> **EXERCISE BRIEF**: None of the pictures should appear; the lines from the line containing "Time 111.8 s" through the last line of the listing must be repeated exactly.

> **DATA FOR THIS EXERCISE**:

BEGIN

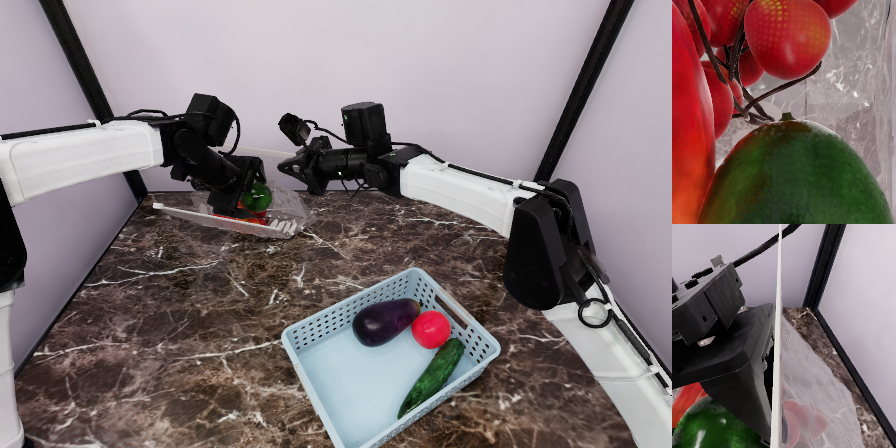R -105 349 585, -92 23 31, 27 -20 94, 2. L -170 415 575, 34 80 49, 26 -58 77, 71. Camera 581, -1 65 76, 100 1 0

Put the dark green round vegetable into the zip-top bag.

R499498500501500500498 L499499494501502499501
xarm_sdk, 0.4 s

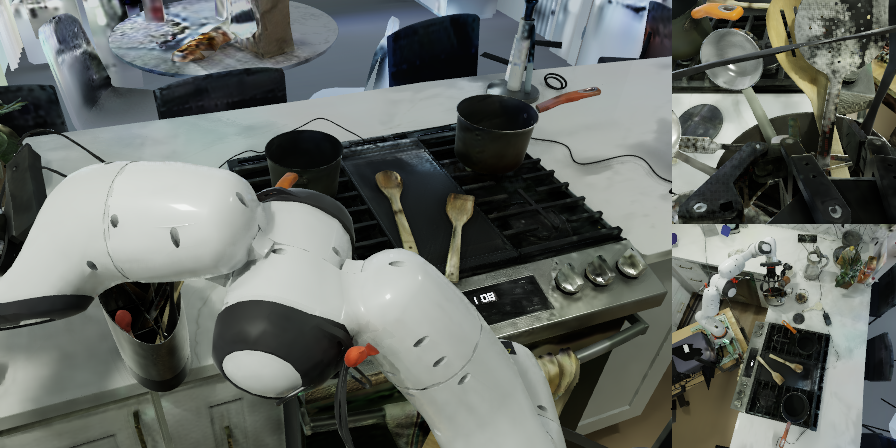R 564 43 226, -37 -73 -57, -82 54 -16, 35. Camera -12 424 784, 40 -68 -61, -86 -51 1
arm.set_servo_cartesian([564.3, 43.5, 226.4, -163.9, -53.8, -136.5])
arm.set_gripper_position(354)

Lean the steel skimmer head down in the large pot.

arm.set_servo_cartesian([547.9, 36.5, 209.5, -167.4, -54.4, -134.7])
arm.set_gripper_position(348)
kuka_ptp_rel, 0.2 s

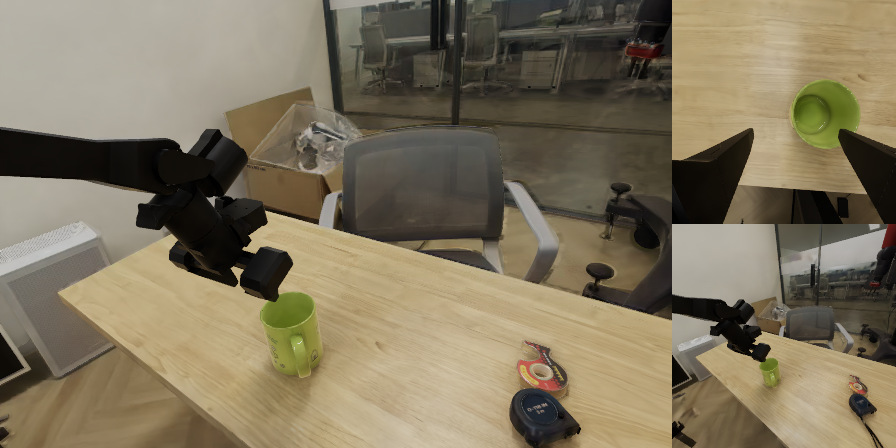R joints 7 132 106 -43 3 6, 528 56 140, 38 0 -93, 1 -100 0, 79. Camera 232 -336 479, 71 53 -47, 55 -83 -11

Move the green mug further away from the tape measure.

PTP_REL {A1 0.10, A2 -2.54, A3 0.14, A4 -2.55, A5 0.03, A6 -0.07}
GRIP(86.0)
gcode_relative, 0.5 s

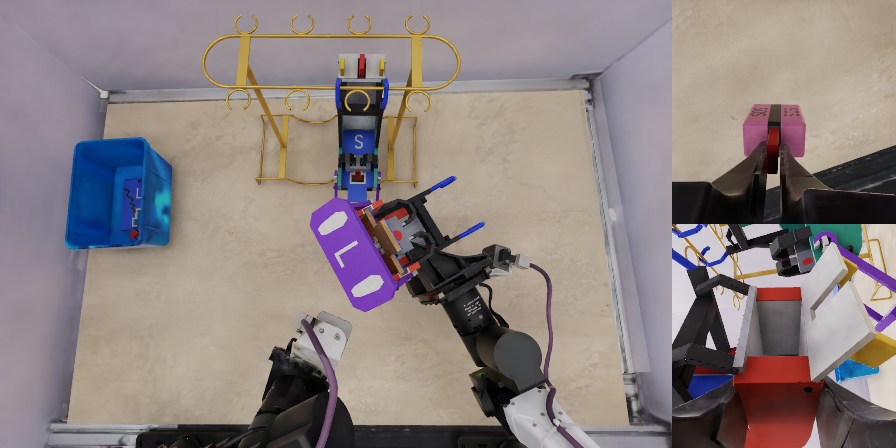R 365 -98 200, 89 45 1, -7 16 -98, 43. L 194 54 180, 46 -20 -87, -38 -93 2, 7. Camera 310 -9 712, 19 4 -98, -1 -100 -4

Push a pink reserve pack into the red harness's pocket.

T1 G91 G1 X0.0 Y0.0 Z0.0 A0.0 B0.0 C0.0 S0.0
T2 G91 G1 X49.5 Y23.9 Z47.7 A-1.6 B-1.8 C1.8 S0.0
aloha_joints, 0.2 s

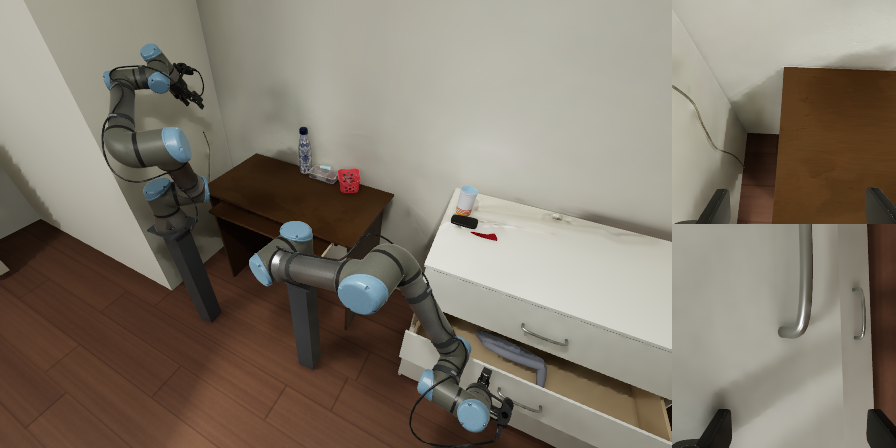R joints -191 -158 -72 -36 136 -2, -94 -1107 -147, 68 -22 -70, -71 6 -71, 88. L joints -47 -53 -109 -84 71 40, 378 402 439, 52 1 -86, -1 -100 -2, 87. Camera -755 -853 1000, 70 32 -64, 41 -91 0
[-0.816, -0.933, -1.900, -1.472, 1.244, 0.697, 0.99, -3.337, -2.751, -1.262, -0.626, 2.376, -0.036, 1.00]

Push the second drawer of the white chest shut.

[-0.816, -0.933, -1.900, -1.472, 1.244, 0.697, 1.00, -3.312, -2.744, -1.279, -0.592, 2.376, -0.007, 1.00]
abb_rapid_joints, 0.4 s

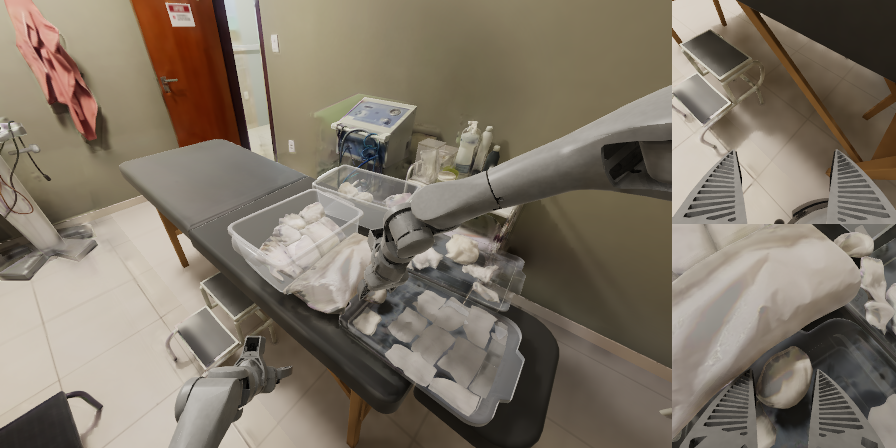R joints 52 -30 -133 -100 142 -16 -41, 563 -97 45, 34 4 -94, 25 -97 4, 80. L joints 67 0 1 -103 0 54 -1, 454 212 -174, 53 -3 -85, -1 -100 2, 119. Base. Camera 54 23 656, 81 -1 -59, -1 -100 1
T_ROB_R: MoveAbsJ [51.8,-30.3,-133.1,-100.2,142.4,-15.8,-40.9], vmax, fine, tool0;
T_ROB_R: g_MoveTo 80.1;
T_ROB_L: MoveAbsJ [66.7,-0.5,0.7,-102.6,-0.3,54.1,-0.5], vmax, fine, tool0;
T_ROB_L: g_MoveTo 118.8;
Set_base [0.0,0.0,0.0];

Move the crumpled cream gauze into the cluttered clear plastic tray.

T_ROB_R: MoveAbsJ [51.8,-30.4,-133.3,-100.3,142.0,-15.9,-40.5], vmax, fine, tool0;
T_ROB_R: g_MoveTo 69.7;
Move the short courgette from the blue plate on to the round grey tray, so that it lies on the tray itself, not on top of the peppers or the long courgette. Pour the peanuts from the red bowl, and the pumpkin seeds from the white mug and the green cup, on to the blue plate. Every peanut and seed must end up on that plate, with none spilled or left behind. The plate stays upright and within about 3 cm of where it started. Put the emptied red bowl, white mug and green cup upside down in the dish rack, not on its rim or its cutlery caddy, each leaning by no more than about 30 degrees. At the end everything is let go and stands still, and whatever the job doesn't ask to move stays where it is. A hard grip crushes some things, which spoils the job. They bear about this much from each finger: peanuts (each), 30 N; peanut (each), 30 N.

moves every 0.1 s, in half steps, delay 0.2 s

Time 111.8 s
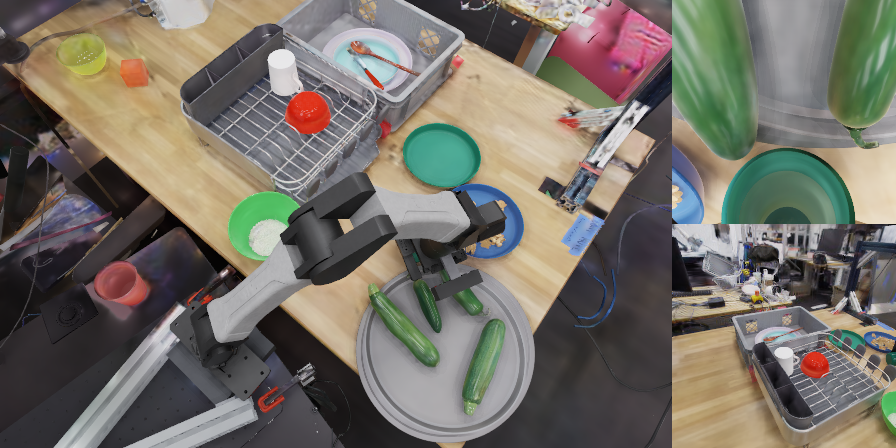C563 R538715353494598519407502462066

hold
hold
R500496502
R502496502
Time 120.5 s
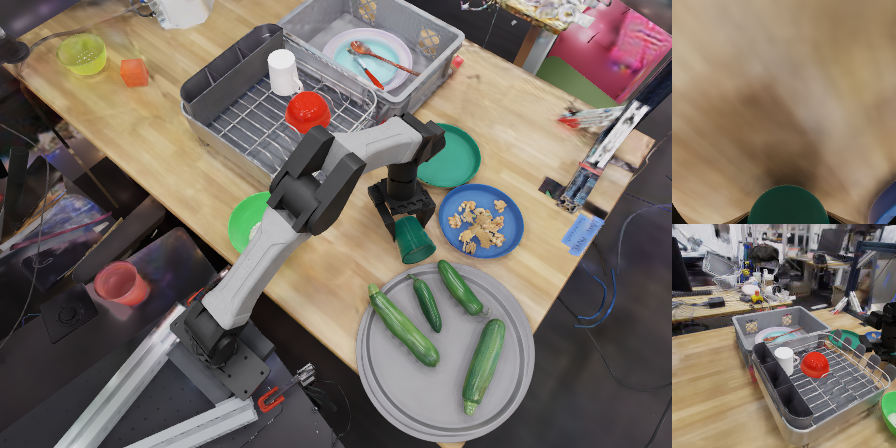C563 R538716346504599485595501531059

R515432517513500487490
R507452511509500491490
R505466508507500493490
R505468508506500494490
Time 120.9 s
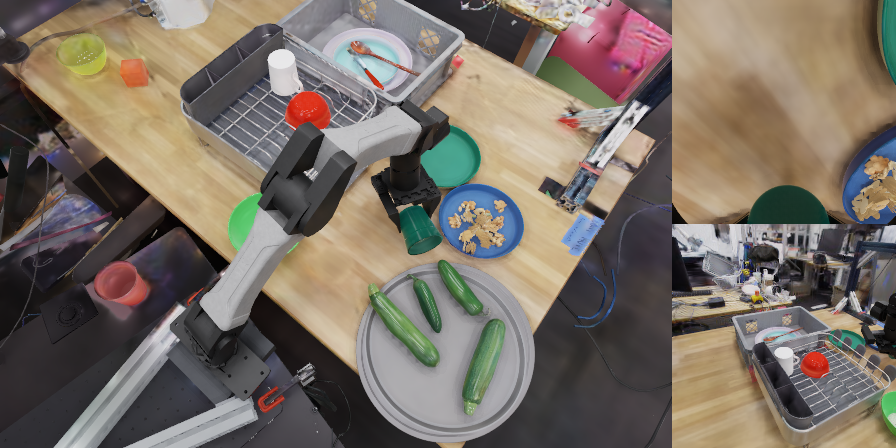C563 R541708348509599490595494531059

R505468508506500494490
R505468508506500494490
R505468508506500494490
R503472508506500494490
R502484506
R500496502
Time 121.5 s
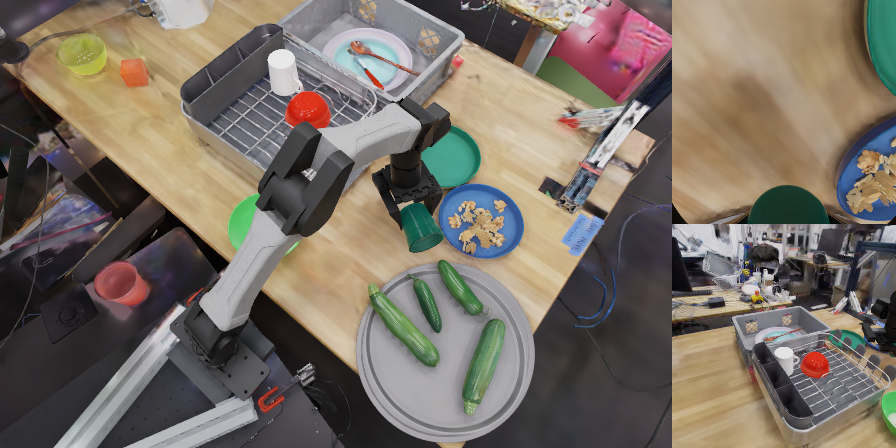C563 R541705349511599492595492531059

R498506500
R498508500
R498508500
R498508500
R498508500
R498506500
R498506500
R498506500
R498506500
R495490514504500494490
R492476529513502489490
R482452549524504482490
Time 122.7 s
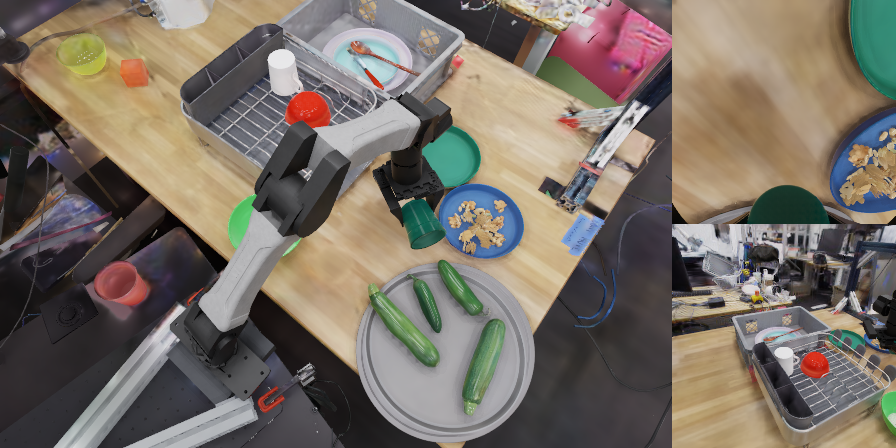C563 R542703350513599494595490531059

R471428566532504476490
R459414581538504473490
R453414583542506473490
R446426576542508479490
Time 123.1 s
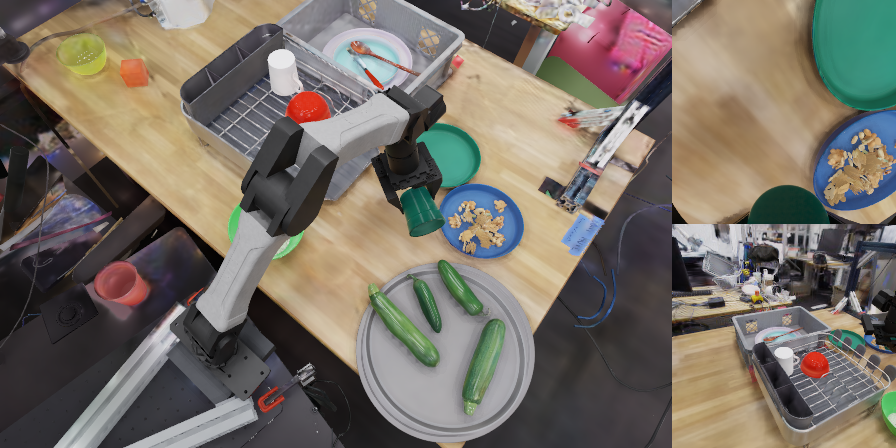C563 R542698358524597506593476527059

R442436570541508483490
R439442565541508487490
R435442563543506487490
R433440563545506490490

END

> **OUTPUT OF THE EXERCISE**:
Time 111.8 s
C563 R538715353494598519407502462066

hold
hold
R500496502
R502496502
Time 120.5 s
C563 R538716346504599485595501531059

R515432517513500487490
R507452511509500491490
R505466508507500493490
R505468508506500494490
Time 120.9 s
C563 R541708348509599490595494531059

R505468508506500494490
R505468508506500494490
R505468508506500494490
R503472508506500494490
R502484506
R500496502
Time 121.5 s
C563 R541705349511599492595492531059

R498506500
R498508500
R498508500
R498508500
R498508500
R498506500
R498506500
R498506500
R498506500
R495490514504500494490
R492476529513502489490
R482452549524504482490
Time 122.7 s
C563 R542703350513599494595490531059

R471428566532504476490
R459414581538504473490
R453414583542506473490
R446426576542508479490
Time 123.1 s
C563 R542698358524597506593476527059

R442436570541508483490
R439442565541508487490
R435442563543506487490
R433440563545506490490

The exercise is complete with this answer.